First. I keep thinking just how badly I constructed those early letters. Like most writers, I don’t have the benefit of an editor. Never been paid for writing. Thus, it’s hard to write, rest, edit, write, rest, edit and publish. But I think all who write – anything – should take the time between writing and submission. Editing is critical. It’s the key to success.
Second. Maybe it was good these letters were never written. Ha! At times, I thought of Harry Chapin’s quote:
“In the sixties I wrote about four hundred songs before anybody even paid any attention.
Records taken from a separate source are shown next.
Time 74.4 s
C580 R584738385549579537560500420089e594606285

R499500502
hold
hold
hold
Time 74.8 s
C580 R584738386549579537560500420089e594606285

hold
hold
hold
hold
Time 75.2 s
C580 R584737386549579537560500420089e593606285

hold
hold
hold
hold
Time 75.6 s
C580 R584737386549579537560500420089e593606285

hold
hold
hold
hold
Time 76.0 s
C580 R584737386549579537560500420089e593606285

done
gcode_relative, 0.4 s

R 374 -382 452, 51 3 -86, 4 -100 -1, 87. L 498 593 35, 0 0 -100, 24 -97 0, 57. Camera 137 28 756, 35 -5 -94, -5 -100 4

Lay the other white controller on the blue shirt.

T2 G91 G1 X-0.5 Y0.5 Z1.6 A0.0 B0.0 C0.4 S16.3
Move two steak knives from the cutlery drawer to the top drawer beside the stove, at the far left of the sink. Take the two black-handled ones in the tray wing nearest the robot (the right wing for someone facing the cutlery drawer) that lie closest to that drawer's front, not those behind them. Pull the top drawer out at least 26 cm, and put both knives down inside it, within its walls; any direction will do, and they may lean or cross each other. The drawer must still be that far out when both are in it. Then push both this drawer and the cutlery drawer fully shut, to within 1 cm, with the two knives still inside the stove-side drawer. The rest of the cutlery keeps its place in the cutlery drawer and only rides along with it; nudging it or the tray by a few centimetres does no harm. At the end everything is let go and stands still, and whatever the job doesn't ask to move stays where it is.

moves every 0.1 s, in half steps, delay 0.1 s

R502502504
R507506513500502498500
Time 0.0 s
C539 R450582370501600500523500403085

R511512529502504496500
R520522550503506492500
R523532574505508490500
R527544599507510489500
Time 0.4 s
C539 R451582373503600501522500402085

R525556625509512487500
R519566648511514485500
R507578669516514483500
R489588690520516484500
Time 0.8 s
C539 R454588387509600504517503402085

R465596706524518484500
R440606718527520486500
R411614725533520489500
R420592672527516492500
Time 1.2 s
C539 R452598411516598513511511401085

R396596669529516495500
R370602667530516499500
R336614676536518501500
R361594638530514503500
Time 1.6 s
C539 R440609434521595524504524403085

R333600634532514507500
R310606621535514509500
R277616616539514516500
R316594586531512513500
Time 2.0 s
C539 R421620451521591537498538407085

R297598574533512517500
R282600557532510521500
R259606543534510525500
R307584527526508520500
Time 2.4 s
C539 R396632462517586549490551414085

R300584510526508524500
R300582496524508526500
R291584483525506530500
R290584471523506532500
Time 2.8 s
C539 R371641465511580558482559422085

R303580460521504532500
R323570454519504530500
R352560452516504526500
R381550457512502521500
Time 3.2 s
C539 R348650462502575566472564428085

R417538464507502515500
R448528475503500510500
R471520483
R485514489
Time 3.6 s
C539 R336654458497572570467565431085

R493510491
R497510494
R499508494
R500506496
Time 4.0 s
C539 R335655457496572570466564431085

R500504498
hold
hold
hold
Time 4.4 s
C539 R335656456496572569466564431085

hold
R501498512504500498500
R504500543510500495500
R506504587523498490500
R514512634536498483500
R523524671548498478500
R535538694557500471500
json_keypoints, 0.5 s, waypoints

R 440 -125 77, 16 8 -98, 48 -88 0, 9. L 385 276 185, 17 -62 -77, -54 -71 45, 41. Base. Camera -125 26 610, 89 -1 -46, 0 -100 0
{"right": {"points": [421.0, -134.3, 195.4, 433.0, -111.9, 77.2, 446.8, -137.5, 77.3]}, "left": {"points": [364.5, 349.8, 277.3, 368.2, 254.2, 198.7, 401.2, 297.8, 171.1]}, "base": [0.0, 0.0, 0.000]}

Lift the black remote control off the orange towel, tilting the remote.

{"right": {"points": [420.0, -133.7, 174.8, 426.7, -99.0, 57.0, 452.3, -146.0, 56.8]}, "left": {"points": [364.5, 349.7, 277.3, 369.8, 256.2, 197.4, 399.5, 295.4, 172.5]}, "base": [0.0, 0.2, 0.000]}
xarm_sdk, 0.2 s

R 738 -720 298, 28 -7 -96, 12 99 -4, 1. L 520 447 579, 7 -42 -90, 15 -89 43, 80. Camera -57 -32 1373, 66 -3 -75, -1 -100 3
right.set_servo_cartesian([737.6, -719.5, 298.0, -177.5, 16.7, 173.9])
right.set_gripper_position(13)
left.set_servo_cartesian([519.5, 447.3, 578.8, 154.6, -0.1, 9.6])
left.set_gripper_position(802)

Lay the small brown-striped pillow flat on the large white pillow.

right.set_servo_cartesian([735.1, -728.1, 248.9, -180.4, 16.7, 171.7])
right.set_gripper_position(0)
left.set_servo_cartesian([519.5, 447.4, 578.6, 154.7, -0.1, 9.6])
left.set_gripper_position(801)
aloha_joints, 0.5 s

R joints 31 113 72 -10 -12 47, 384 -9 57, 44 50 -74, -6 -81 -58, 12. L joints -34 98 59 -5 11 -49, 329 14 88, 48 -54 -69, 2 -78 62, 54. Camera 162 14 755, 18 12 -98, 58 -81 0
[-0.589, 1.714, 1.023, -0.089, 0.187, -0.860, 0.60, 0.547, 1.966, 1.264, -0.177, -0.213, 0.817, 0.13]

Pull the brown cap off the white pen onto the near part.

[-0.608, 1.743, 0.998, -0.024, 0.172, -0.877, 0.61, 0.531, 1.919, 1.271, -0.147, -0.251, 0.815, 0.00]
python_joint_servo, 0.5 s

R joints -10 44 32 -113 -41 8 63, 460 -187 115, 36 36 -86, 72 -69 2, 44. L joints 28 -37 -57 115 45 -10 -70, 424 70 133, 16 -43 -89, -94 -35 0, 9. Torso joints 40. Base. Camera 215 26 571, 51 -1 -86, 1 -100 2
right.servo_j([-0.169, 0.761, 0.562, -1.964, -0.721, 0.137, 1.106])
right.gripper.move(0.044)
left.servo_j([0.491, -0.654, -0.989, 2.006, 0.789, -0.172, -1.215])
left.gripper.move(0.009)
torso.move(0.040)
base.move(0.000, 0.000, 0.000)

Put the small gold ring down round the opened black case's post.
They were my protest songs – to which, I was known, as ‘Gapping Chapin”’
And, uh, my songs had the implications that if only the world was as truly wonderful as I, there’d be no problems …”
Reading through, I sometimes thought I appeared as Mr. Wonderful. And truly, in all confession, eight years ago, I was not all that wonderful.
Third. Most importantly, there were some brilliant expressions of love I wished she could have read. Who knows? Maybe she will. Or, maybe she does.
So, what happened?
In reality, people breathe their own work, their own life. And often times, in our world, one cannot sustain anything that one cannot make use of – relationships included. Often, a weaker personality gives way to the stronger. This dominant personality can work flawlessly in life’s macro-level. However, such divisiveness is not endearingly palatable at the micro-level. Thus, those eagerly willing to please initiates the downfall.
Humans are complex beings. Each of us has inner conflicts, both with life and in our relationships. Truth be told, not every relationship works. Not every boy gets the girl. Not every girl gets the boy. Sometimes, you end up with someone else – someone better. As such, in her world, I know I would have been out of place.
The fact that I (maybe even we) still think of her (of each other) shows our relationship had some level of substance. And yet, like most sea-bearing Captain’s whose lost a love, I was too stupid to return to harbor, too fearful of sailing dry land. Yet, as I give way to nature, I accept that the extraordinary days of loving her will probably be my last. She could pierce my eyes, and cleanse my soul. I miss the beauty of her hair, its wave against gentle summer breezes and her radiant smile.
I recently visited the home I stayed in upstate New York during the Fall of 2010 and Winter of 2011. Looking past the Hudson River, up upon a Waxing Gibbous, I remembered the changes of fortune in both our lives, thinking of the many people who worked to make us whole, to return us to our inner home.
And … I wonder what tomorrow may bring.